What are the Limits of Politics in America?

Yesterday I wrote an essay titled The Supreme Court’s Opinion in “Bridgegate” is Not Novel.  The Supreme Court simply applied statutory law governing an appeal by two political actors in the State of New Jersey.  My essay fully explains defendant’s actions together with the reasoning of the Court to find defendants not guilty.  I explained why that opinion was correctly reached by the Court; indeed unanimously.  The opinion bore witness to the wrong-doing of the defendants – deception, corruption, abuse of power, but the law does not criminalize all such conduct unless the object is to gain money or property.  The law explicitly requires money or property to be obtained as the object of a criminal action.  No money/property, no crime.  Justice Kagan, who wrote the opinion referred to the plot of the story as a “prank.”  

What is the purpose that such a law should exist?  It exists so that a “prank” can be played by prosecutors to file unwinnable criminal cases in federal courts.  Their purpose is to put the other party’s political actors in bad public light.  As is usual in such examples, there is egregious conduct by each of the prosecutor and defendant.  Who are these prosecutors in this tit-and-tat charade?  They are the US Attorney of each state.  They are appointed by the President and require Senate confirmation.  Each Attorney is an officer of the federal government.  He or she have substantial latitude for their actions in carrying out their responsibilities, such as subpoena power, convening grand juries, obtaining indictments, taking testimony under oath and prosecuting in the federal courts. They serve at the pleasure of the President, usually only of the President that appointed them.  By custom, each appointed person gives their signed, undated resignations at the time of appointment.  This facilitates changes shortly after inauguration of a new President.

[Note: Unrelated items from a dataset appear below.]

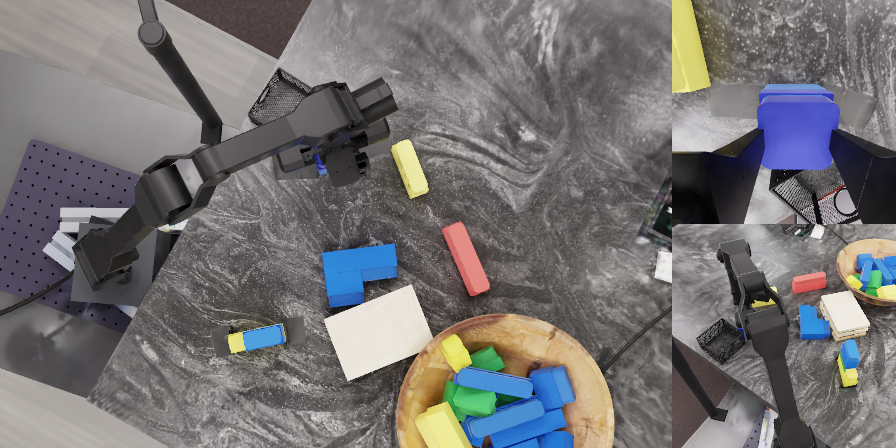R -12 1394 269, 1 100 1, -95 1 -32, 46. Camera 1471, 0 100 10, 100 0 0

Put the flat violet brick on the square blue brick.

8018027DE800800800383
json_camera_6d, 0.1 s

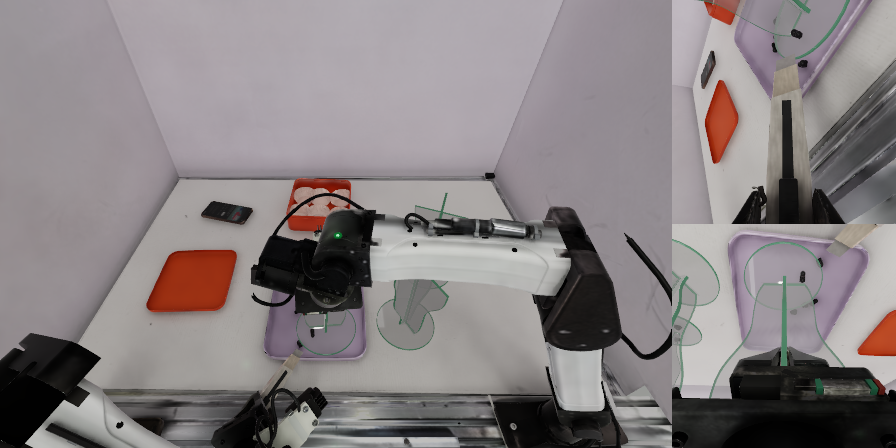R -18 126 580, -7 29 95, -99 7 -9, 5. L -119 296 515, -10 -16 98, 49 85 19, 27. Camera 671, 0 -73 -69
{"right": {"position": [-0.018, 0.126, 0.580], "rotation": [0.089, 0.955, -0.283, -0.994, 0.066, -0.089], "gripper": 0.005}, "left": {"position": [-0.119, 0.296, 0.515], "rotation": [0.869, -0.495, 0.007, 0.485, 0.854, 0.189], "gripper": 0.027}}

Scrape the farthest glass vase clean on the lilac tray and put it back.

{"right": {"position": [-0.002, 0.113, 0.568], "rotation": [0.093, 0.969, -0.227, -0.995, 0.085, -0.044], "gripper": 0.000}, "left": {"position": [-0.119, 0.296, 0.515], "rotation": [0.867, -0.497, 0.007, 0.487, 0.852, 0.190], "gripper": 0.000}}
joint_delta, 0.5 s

 After being a US Attorney, a dreadfully large number of them become members of Congress.  You can tell them from others members of Congress by their thuggish questioning of witnesses in Congressional hearings and investigations.  Another of their often-played tactics are to obtain indictments — it is famously said of grand jury indictments that a prosecutor could obtain one for a ham sandwich – and then use “plea bargaining” in order to obtain a conviction on something that could probably not be obtained otherwise.  It is odious, thwarts justice, gives the defendant a criminal record, and occurs in more than ninety percent of all criminal prosecutions.  “Bridgegate” did not involve a plea bargain, as the case did not end up with the risk of a jury reaching a truly bad conviction. The Supreme Court was the “jury” and acquitted unanimously. Colleagues of the prosecutor suggested to him from the beginning he was inventing a crime, it was futile.  The case took seven years to conclude. 

The sum-up is the worst possible ending.  It seems likely to me the federal laws applicable to prosecuting these corruption cases in states are unconstitutional.  The federal government has no police powers to bring such cases within states.  Nothing in the Constitution countenances criminal prosecution of political corruption in a state, by state political actors.  This is another example of mail fraud or wire fraud reaching anything that remotely involves the Postal Service or telephones in carrying out the fraud.  Acceptance of federal funds by educational institutions is another way of reaching beyond federal jurisdiction to control almost any outcome desired by Congress. 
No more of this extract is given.